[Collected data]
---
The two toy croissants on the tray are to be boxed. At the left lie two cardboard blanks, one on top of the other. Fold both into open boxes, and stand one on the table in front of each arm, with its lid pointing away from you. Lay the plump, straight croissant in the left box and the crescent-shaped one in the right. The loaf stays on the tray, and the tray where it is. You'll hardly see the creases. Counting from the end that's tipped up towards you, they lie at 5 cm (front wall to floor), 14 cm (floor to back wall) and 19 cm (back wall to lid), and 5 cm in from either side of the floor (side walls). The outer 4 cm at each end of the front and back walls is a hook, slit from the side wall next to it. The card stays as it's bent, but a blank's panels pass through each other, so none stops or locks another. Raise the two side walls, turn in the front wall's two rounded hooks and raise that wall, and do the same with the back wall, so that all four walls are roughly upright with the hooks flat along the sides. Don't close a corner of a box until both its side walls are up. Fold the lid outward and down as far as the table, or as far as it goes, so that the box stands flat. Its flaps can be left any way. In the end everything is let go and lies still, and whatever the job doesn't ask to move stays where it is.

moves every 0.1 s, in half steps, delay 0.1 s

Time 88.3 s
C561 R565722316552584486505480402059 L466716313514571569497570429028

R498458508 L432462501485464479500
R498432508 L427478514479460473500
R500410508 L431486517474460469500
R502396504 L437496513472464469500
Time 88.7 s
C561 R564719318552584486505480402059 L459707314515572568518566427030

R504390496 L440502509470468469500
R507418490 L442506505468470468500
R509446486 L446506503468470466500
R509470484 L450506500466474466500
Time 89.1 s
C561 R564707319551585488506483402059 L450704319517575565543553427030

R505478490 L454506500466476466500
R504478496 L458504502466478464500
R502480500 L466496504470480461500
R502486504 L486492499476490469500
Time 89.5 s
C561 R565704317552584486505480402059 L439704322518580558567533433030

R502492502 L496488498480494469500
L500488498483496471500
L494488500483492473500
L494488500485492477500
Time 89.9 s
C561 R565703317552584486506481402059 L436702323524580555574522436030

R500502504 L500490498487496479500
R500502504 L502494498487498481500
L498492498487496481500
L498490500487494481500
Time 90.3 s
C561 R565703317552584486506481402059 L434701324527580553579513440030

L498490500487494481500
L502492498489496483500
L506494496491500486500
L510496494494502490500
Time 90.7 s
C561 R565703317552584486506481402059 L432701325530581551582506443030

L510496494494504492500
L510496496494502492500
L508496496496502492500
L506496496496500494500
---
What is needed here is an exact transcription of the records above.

The two toy croissants on the tray are to be boxed. At the left lie two cardboard blanks, one on top of the other. Fold both into open boxes, and stand one on the table in front of each arm, with its lid pointing away from you. Lay the plump, straight croissant in the left box and the crescent-shaped one in the right. The loaf stays on the tray, and the tray where it is. You'll hardly see the creases. Counting from the end that's tipped up towards you, they lie at 5 cm (front wall to floor), 14 cm (floor to back wall) and 19 cm (back wall to lid), and 5 cm in from either side of the floor (side walls). The outer 4 cm at each end of the front and back walls is a hook, slit from the side wall next to it. The card stays as it's bent, but a blank's panels pass through each other, so none stops or locks another. Raise the two side walls, turn in the front wall's two rounded hooks and raise that wall, and do the same with the back wall, so that all four walls are roughly upright with the hooks flat along the sides. Don't close a corner of a box until both its side walls are up. Fold the lid outward and down as far as the table, or as far as it goes, so that the box stands flat. Its flaps can be left any way. In the end everything is let go and lies still, and whatever the job doesn't ask to move stays where it is.

moves every 0.1 s, in half steps, delay 0.1 s

Time 88.3 s
C561 R565722316552584486505480402059 L466716313514571569497570429028

R498458508 L432462501485464479500
R498432508 L427478514479460473500
R500410508 L431486517474460469500
R502396504 L437496513472464469500
Time 88.7 s
C561 R564719318552584486505480402059 L459707314515572568518566427030

R504390496 L440502509470468469500
R507418490 L442506505468470468500
R509446486 L446506503468470466500
R509470484 L450506500466474466500
Time 89.1 s
C561 R564707319551585488506483402059 L450704319517575565543553427030

R505478490 L454506500466476466500
R504478496 L458504502466478464500
R502480500 L466496504470480461500
R502486504 L486492499476490469500
Time 89.5 s
C561 R565704317552584486505480402059 L439704322518580558567533433030

R502492502 L496488498480494469500
L500488498483496471500
L494488500483492473500
L494488500485492477500
Time 89.9 s
C561 R565703317552584486506481402059 L436702323524580555574522436030

R500502504 L500490498487496479500
R500502504 L502494498487498481500
L498492498487496481500
L498490500487494481500
Time 90.3 s
C561 R565703317552584486506481402059 L434701324527580553579513440030

L498490500487494481500
L502492498489496483500
L506494496491500486500
L510496494494502490500
Time 90.7 s
C561 R565703317552584486506481402059 L432701325530581551582506443030

L510496494494504492500
L510496496494502492500
L508496496496502492500
L506496496496500494500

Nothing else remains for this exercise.